Sleeping well is essential to improve the quality of our lives. It is a vital component of our physical and mental health, a pillar on which the body’s balance is based.
This September, as we mark Sleep Awareness Month, we would like to share some simple tips to help you enjoy better rest. Remember, be patient and consistent. Quality sleep takes time and good habits!

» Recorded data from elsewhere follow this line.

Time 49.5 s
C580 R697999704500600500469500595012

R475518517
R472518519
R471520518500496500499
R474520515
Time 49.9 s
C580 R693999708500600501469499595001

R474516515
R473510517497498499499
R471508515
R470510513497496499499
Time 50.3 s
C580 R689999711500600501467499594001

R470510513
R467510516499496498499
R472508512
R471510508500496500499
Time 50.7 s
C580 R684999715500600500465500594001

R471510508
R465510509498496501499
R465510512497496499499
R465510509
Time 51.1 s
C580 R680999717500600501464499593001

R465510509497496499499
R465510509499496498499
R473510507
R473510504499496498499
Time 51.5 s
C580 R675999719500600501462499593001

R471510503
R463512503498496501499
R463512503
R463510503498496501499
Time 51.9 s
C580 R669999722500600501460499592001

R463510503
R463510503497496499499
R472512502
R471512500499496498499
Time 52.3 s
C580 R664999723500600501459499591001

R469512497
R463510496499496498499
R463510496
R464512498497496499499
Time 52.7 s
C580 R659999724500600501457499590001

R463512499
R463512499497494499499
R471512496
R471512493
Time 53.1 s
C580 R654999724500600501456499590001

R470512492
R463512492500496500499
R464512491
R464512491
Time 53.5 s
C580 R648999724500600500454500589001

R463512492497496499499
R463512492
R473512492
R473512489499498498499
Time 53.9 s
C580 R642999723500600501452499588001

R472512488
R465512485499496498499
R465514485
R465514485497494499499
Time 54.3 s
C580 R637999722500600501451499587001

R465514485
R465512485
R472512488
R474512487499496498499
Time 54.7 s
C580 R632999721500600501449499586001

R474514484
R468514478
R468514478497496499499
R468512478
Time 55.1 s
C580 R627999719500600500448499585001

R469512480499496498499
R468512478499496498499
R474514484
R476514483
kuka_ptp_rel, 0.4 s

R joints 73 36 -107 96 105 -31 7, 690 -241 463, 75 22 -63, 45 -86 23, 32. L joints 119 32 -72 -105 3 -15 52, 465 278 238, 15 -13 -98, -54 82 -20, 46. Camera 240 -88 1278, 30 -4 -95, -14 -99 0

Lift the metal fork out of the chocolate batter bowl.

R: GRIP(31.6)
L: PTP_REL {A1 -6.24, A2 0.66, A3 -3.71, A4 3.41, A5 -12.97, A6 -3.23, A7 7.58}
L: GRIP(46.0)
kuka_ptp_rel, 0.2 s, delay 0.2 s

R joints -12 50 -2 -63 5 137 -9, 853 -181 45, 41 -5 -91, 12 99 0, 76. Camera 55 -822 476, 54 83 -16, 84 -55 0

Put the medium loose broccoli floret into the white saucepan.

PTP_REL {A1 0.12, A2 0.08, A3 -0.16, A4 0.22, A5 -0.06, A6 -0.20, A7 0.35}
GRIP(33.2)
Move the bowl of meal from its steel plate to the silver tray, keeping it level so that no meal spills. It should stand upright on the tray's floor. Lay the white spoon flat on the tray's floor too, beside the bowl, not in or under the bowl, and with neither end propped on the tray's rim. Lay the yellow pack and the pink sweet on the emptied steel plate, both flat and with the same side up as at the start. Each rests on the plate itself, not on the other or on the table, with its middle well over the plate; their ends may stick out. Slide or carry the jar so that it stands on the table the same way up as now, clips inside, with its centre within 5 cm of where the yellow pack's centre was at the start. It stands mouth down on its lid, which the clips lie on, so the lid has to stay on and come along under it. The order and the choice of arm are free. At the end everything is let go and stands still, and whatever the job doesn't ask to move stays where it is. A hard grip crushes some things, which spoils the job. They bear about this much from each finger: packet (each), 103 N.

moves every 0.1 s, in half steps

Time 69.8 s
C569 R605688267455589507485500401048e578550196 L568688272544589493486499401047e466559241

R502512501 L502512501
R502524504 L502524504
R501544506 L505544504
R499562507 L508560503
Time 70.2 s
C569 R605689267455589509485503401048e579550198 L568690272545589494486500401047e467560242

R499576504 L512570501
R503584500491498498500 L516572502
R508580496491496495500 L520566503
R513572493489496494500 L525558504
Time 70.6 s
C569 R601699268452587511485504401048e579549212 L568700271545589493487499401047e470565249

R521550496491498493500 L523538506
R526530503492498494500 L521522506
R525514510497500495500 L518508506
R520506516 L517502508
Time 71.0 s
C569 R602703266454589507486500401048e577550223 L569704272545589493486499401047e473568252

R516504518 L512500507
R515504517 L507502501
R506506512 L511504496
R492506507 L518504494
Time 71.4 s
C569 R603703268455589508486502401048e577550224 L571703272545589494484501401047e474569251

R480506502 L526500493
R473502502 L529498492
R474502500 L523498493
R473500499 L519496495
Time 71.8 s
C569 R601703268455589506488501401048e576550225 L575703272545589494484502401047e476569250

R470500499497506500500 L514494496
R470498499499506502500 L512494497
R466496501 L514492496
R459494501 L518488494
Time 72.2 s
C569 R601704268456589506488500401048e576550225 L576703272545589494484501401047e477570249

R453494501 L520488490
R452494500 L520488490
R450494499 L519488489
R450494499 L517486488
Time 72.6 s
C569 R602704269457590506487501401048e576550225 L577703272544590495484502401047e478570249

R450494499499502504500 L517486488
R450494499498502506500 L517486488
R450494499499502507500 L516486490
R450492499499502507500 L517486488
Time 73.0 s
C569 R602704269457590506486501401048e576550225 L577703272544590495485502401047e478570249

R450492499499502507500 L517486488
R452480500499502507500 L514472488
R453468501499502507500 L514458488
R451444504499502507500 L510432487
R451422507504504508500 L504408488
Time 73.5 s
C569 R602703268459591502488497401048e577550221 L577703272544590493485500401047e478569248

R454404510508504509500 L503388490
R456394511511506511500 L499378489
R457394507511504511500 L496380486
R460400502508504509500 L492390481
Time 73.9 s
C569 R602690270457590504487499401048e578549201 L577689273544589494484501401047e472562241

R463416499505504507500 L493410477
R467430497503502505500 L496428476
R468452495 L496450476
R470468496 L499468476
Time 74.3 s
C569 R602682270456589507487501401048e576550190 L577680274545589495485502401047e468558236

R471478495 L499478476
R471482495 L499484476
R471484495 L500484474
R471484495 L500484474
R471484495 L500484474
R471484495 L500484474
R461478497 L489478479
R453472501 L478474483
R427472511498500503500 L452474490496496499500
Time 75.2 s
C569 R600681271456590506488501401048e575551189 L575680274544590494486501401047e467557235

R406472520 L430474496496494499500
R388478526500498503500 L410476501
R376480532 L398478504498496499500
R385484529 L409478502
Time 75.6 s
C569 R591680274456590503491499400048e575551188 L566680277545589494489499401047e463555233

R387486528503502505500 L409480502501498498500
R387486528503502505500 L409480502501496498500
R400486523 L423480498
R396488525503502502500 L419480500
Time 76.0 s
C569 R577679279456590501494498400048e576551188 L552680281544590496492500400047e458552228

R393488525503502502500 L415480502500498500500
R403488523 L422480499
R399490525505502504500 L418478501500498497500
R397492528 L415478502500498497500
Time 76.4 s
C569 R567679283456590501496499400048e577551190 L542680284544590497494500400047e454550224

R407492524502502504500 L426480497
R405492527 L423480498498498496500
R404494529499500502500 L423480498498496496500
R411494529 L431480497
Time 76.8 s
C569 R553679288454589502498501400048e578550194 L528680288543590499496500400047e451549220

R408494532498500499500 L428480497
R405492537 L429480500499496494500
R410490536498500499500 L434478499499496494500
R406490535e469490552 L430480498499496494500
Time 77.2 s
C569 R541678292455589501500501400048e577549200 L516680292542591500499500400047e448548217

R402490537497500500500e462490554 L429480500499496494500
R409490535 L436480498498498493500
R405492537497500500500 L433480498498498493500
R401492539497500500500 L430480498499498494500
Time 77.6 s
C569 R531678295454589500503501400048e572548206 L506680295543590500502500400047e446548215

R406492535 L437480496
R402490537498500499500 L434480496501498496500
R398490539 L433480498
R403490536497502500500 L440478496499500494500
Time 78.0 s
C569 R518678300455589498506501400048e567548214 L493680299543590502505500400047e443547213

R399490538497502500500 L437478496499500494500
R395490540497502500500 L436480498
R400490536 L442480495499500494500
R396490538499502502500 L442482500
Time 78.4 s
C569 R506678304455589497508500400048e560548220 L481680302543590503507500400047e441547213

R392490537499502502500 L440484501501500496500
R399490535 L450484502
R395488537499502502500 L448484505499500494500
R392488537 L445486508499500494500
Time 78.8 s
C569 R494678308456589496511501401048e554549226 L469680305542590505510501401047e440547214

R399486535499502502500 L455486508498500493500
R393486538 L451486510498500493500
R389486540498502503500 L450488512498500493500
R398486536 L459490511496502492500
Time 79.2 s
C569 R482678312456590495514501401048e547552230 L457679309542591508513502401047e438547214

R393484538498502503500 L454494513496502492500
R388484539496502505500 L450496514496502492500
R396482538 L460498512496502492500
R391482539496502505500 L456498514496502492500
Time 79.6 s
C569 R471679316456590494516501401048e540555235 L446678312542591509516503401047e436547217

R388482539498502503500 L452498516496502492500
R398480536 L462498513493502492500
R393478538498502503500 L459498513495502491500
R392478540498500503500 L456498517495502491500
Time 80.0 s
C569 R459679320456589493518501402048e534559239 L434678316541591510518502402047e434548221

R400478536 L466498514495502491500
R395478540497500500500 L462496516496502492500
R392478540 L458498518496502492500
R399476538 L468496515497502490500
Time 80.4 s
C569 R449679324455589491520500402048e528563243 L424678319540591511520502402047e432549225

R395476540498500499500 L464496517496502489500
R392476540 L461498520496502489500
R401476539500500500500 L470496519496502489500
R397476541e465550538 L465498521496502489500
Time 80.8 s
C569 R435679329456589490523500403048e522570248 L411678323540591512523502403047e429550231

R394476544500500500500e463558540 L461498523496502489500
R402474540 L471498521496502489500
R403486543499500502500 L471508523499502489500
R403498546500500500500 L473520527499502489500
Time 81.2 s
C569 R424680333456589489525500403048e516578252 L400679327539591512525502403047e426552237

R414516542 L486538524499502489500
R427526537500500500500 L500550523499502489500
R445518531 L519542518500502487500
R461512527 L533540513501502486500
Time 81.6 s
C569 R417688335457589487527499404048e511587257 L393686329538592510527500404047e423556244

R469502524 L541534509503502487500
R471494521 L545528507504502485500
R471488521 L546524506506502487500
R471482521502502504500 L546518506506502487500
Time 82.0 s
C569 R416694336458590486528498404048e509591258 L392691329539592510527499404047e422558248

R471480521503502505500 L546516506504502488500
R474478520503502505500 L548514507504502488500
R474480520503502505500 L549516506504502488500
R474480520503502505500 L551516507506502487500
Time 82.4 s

Changing habits to improve sleep quality takes time.
The Power of Nourishment
- Avoid caffeine and heavy meals at dinner.
- Never eat too close to bedtime; choose light, easily digestible foods.
- Reduce liquid intake in the evening.
- Stop drinking at least an hour before bed to minimise night awakenings.
- Follow a balanced, nutrient-rich diet.

Physical Activity
- Exercise regularly, it improves sleep quality.
- Avoid intense workouts in the evening hours.
- If evenings are your only option, opt for calming practices like yoga or light stretching.

Digital Detox
- Power down devices at least one hour before bedtime.
- Blue light from screens hinders melatonin production, delaying sleep onset.
- Avoid checking the clock during the night—it increases stress and sleep disruption.

A Good Routine
- Go to bed and wake up at consistent times, yes, even on weekends.
- Avoid long naps during the day; if needed, cap them at 20 minutes.
- Create a soothing pre-sleep routine: read a book, drink herbal tea, listen to calming music, or simply unwind quietly.
The Quality of the Bed System
- Ensure your sleep environment is cool, dark, quiet, and comfortable.
- Choose a pillow that supports the natural alignment of your spine.
- Invest in a high-quality mattress tailored to your body and sleep preferences.